While the above description of the invention applies to software source code, the invention can be used to provide the same filtering functionality to problems detected in artifacts other than source code. One example of such an example is to filter results of a text analysis tool (such as a spelling checker) running on a textual document such as documentation of software source code.
Overall, the present invention can be realized in hardware or a combination of hardware and software. The processing system according to one example can be realized in a centralized fashion in one computer system, or in a distributed fashion where different elements are spread across several interconnected computer systems and image acquisition sub-systems. Any kind of computer system—or other apparatus adapted for carrying out the methods described herein—is suited. A typical combination of hardware and software is a general-purpose computer system with a computer program that, when loaded and executed, controls the computer system such that it carries out the methods described herein.
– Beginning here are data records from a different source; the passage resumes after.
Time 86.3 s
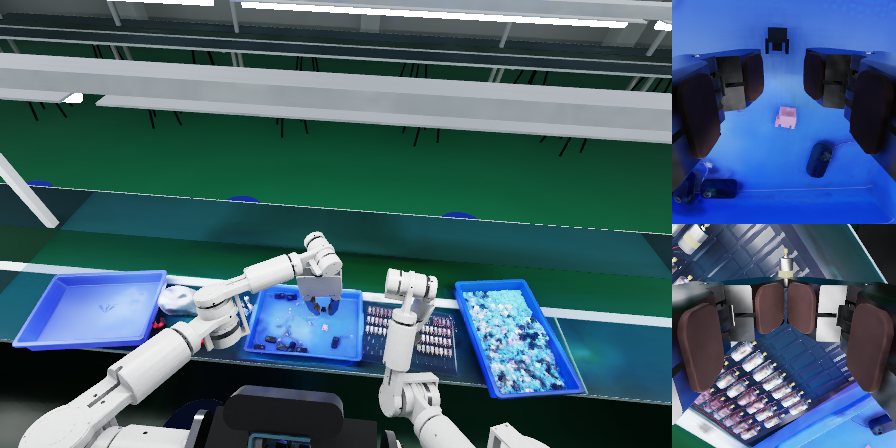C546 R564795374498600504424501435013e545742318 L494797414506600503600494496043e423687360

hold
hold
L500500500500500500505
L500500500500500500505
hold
In one example, the present invention can also be embedded in a computer program product, which comprises all the features enabling the implementation of the methods described herein, and which—when loaded in a computer system—is able to carry out these methods. Computer program means or computer programs in the present context mean any expression, in any language, code or notation, of a set of instructions intended to cause a system having an information processing capability to perform a particular function either directly or after either or both of the following a) conversion to another language, code or, notation; and b) reproduction in a different material form.
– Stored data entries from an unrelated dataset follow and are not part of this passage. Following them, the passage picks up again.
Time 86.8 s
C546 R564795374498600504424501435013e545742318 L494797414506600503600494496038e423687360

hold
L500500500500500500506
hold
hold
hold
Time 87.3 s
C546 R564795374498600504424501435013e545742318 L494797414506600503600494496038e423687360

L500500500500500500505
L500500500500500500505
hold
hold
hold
Computer system (800) also optionally includes a communications interface 824. Communications interface (824) allows software and data to be transferred between computer system (800) and external devices. Examples of communications interface (824) include a modem, a network interface (such as an Ethernet card), a communications port, a PCMCIA slot and card, etc. Software and data transferred via communications interface (824) are in the form of signals which may be, for example, electronic, electromagnetic, optical, or other signals capable of being received by communications interface (824). These signals are provided to communications interface (824) via a communications path (i.e., channel) (826). This channel (826) carries signals and is implemented using wire or cable, fiber optics, a phone line, a cellular phone link, an RF link, and/or other communications channels.
Although specific embodiments of the invention have been disclosed, those having ordinary skill in the art will understand that changes can be made to the specific embodiments without departing from the spirit and scope of the invention. The scope of the invention is not to be restricted, therefore, to the specific embodiments. Furthermore, it is intended that the appended claims cover any and all such applications, modifications, and embodiments within the scope of the present invention.